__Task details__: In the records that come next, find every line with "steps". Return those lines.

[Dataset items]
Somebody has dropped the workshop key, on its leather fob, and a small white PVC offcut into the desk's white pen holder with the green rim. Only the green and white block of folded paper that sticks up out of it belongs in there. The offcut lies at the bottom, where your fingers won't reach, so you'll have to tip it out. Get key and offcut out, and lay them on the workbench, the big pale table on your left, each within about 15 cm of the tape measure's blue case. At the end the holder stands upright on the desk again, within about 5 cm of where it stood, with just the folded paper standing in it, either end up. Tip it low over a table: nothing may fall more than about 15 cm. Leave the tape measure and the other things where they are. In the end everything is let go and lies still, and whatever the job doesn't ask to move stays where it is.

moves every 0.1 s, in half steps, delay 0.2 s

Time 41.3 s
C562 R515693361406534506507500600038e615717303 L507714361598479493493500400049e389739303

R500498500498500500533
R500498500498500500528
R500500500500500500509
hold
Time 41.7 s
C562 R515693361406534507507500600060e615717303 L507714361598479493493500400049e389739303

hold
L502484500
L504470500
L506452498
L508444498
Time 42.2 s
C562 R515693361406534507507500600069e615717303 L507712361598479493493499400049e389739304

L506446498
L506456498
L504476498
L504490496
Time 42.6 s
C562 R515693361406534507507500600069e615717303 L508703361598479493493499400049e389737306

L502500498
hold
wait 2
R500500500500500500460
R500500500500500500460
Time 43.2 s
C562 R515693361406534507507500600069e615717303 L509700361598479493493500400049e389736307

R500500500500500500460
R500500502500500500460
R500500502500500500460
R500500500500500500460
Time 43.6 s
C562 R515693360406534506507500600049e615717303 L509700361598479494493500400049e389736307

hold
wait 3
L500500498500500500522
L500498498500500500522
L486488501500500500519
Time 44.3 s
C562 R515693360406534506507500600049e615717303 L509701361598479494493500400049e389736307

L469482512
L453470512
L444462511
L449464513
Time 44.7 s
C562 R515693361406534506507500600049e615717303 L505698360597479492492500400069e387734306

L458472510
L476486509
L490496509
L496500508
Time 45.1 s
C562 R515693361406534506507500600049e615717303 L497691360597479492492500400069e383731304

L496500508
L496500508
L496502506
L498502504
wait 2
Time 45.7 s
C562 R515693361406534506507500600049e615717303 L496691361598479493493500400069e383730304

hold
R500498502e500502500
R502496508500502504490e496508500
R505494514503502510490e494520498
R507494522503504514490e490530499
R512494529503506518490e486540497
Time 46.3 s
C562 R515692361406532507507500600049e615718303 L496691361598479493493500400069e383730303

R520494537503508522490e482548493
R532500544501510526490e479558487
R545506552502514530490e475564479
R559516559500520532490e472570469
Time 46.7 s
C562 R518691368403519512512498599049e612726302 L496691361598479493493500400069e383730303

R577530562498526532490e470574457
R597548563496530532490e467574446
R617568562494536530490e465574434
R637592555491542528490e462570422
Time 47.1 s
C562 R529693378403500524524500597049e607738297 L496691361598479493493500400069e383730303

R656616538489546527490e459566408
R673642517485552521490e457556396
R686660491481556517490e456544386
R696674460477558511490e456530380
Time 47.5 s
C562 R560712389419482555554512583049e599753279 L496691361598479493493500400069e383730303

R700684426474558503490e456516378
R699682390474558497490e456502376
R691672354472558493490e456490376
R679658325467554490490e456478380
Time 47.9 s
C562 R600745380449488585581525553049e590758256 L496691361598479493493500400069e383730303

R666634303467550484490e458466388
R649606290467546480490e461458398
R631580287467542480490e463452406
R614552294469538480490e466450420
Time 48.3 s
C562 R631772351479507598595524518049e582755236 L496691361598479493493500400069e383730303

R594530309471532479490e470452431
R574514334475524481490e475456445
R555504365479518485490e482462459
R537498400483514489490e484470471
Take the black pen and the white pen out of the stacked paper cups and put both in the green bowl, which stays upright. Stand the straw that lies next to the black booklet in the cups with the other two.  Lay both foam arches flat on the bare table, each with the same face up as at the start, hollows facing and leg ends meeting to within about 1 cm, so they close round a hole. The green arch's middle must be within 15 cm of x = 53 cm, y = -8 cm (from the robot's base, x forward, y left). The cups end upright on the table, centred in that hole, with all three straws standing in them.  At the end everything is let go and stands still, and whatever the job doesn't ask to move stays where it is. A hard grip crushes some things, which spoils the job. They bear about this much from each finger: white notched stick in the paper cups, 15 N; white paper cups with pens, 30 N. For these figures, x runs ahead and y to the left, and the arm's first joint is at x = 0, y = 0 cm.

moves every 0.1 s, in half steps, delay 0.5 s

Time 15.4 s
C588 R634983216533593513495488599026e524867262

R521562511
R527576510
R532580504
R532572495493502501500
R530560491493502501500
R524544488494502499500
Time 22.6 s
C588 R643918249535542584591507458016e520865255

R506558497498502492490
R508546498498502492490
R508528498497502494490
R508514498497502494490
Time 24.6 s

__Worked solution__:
moves every 0.1 s, in half steps, delay 0.2 s
moves every 0.1 s, in half steps, delay 0.5 s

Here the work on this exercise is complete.